Organisierter Sozialbetrug
In das internationale Betrugsnetzwerk sind nach Angaben der Finanzpolizei inländische Auftraggeber sowie in- und ausländische Betrugs- und Scheinfirmen involviert gewesen. "Man kann von einem organisierten Sozialbetrug im großen Stil sprechen", sagte ein Sprecher des Finanzministeriums zur APA.
Die Täter gaben die Entsendungen von Arbeitern aus Billiglohnländern wie Bulgarien, Rumänien, Tschechien, Ungarn und der Slowakei vor. Diese wurden bei inländischen Scheinfirmen gemeldet. Die An- bzw. Ummeldung der Arbeiter, sowie die Auftragsvergabe und Rechnungsabwicklung erfolgte über Mittelsmänner in Österreich. Die Rechnungsgelder wurden auf ausländische Konten überwiesen, dort allerdings von den Betrügern abgehoben und teils wieder in Form von Bargeld nach Österreich rückübermittelt ("Kickbackzahlungen"). Die Arbeiter waren in den "Entsendestaaten" nicht sozialversichert bzw. legten gefälschte Dokumente vor.
Menschenunwürdige Bedingungen
Die Männer im Alter von 20 bis 60 Jahren lebten zu einem großen Teil ganzjährig in Wien. Gegen sehr geringen Lohn arbeiteten sie auf diversen Baustellen und wohnten unter menschenunwürdigen Umständen in Massenquartieren oder direkt auf den Baustellen.
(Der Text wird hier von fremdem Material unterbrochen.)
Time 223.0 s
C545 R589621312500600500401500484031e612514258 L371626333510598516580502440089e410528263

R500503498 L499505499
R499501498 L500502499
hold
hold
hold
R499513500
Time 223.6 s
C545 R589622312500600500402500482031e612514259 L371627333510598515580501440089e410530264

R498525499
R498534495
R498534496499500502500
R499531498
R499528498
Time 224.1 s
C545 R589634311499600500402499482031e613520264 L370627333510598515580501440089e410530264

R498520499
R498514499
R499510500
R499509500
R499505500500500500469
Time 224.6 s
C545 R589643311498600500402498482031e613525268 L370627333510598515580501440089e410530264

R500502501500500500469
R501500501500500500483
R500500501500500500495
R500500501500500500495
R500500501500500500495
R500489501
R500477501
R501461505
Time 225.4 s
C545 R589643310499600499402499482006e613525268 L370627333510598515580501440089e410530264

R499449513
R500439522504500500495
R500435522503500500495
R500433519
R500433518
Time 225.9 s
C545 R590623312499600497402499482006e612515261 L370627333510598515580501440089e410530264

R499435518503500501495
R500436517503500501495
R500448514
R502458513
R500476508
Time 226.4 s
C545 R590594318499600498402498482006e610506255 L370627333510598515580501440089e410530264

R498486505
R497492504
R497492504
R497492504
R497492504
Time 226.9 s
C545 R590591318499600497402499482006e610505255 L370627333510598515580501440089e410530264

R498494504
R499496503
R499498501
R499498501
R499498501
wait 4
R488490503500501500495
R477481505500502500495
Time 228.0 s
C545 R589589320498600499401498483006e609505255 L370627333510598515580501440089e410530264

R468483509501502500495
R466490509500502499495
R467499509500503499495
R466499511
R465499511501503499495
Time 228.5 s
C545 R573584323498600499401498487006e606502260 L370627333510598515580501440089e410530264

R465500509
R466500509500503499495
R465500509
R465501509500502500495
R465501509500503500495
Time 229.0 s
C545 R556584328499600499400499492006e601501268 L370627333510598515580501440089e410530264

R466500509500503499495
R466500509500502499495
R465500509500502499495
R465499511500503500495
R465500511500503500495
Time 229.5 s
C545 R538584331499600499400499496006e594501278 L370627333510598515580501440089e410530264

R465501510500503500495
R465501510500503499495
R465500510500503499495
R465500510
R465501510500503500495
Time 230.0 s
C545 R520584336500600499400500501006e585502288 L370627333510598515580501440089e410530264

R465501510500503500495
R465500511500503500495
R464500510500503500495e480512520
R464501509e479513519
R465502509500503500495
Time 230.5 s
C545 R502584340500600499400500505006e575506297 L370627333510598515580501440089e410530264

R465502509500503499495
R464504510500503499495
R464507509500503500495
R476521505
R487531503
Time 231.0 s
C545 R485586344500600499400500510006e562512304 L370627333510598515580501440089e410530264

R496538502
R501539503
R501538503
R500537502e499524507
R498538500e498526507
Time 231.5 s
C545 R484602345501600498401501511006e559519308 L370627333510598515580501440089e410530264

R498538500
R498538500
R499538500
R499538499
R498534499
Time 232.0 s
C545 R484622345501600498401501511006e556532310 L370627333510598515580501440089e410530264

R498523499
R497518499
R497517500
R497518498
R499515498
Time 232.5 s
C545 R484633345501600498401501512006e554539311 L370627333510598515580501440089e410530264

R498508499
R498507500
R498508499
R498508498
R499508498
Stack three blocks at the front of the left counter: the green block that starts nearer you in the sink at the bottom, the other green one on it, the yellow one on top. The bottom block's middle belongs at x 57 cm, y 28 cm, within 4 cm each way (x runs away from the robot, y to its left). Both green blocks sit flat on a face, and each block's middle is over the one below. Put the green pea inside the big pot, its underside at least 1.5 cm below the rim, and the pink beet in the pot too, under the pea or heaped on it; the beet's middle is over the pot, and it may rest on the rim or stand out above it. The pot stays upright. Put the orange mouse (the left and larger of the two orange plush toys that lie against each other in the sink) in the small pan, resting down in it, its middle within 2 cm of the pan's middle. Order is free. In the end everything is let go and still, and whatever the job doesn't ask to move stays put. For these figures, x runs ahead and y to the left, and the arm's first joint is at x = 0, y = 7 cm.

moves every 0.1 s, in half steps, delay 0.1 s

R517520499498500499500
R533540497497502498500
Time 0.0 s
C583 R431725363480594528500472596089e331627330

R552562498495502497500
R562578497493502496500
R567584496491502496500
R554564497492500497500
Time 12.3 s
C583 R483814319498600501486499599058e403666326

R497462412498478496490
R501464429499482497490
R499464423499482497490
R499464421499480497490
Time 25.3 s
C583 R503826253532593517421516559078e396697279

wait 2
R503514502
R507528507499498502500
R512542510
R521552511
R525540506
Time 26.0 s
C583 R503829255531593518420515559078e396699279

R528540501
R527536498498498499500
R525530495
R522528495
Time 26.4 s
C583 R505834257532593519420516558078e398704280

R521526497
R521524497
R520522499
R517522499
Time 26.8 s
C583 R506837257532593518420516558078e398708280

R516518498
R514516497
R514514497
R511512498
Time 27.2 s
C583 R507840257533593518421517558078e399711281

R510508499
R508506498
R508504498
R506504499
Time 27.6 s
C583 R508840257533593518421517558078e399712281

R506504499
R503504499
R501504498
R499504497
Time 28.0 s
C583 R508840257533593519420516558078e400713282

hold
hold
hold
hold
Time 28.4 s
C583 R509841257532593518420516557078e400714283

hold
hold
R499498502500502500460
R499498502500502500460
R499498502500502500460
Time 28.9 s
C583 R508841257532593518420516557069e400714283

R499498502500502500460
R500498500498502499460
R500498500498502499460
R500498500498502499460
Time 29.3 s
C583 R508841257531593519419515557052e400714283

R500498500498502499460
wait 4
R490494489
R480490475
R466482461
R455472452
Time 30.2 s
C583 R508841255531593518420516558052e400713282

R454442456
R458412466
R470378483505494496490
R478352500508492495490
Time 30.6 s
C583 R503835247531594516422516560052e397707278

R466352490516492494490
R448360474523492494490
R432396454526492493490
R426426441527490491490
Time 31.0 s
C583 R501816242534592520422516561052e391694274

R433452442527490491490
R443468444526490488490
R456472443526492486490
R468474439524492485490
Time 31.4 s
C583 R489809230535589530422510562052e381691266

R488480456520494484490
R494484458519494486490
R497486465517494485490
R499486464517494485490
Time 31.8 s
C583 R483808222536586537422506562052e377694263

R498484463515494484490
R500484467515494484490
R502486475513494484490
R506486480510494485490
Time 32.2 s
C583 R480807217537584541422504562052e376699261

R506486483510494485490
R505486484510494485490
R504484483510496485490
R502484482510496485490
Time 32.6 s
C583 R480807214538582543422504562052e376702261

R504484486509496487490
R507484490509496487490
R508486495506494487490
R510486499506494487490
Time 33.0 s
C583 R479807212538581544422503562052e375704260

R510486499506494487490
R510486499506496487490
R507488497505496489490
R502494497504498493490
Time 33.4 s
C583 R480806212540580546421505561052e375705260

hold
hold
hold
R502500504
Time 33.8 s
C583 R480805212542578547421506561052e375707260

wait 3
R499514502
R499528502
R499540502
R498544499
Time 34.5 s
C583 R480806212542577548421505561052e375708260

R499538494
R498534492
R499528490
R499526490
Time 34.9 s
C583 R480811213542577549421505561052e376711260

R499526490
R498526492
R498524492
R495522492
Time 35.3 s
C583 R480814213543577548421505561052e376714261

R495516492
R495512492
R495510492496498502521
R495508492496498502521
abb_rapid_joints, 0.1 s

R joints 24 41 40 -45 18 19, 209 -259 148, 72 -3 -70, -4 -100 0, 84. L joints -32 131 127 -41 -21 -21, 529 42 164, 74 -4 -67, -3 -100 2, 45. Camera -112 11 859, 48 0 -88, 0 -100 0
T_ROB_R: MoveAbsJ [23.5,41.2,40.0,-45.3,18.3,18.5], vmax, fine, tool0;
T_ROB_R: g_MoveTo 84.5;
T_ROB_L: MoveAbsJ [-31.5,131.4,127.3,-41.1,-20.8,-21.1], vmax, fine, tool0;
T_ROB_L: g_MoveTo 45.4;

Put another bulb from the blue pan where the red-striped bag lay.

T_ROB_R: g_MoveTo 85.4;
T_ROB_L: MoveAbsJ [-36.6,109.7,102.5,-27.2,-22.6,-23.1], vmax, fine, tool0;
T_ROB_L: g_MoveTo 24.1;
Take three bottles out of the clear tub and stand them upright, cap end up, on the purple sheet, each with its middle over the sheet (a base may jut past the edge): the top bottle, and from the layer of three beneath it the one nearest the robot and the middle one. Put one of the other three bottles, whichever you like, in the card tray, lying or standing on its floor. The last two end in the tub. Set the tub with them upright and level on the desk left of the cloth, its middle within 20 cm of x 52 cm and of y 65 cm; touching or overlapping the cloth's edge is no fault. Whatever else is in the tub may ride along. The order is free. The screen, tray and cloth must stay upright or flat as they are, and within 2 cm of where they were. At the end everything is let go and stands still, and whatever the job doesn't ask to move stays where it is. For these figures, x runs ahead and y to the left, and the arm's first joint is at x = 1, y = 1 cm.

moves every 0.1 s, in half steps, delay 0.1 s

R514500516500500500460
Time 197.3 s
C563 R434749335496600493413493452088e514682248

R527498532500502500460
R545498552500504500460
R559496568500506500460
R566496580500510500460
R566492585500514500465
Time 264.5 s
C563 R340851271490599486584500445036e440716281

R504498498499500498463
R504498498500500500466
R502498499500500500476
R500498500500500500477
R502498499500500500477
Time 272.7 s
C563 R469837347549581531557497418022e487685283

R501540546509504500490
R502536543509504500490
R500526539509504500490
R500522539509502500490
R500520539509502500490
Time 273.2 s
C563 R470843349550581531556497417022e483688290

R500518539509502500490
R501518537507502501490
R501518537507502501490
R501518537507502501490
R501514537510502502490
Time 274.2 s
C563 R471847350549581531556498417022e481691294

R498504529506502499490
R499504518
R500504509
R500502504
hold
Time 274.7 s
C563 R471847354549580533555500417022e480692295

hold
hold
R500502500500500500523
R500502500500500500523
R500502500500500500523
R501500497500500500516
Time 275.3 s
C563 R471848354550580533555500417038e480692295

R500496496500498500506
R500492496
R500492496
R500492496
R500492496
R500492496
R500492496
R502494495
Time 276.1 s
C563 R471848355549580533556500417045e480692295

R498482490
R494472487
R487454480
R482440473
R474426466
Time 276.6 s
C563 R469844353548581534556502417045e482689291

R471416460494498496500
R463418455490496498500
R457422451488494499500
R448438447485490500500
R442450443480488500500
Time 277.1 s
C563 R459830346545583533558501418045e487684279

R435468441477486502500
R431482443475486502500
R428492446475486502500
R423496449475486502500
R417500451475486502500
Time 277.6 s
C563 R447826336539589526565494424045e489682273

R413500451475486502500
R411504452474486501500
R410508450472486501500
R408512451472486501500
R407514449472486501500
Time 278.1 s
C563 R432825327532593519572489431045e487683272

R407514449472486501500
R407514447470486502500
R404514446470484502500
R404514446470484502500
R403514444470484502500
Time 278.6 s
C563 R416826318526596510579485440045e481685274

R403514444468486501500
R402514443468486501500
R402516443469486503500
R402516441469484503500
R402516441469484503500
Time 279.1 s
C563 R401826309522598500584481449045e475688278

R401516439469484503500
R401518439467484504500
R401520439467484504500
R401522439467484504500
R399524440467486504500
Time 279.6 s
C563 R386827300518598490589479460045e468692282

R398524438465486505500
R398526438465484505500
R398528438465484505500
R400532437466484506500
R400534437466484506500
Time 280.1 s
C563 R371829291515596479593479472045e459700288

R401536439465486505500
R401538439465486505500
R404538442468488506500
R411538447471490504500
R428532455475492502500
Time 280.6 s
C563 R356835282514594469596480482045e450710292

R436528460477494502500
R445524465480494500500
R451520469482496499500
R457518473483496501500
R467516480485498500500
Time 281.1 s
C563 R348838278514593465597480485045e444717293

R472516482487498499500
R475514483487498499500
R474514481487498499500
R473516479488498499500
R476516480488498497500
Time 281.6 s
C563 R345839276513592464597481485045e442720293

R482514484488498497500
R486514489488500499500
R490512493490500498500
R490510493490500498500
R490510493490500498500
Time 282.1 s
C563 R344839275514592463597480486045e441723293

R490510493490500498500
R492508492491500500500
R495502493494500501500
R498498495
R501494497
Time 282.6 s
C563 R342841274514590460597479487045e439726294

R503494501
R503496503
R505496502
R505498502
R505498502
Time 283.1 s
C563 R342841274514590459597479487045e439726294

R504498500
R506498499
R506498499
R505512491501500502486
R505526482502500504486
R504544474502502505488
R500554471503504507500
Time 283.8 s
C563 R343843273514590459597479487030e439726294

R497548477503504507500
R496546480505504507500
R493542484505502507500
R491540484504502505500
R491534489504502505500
Bei der Schadenssumme von 55 Mio. Euro handelt es sich um eine vorläufige Schätzung, betonte man bei der Finanzpolizei. Der tatsächliche Schaden werde aufgrund von Schein- bzw. Deckungsrechnungen in den Buchhaltungen vermutlich wesentlich höher ausfallen, betonte die Behörde. Beschlagnahmt wurden bei den Hausdurchsuchungen, an denen 160 Beamte beteiligt waren, Laptops, Handys und einige Terabyte an EDV-Datenmaterial. Darüber hinaus wurden Bargeld in Höhe von 110.000 Euro sowie ein Pkw sichergestellt.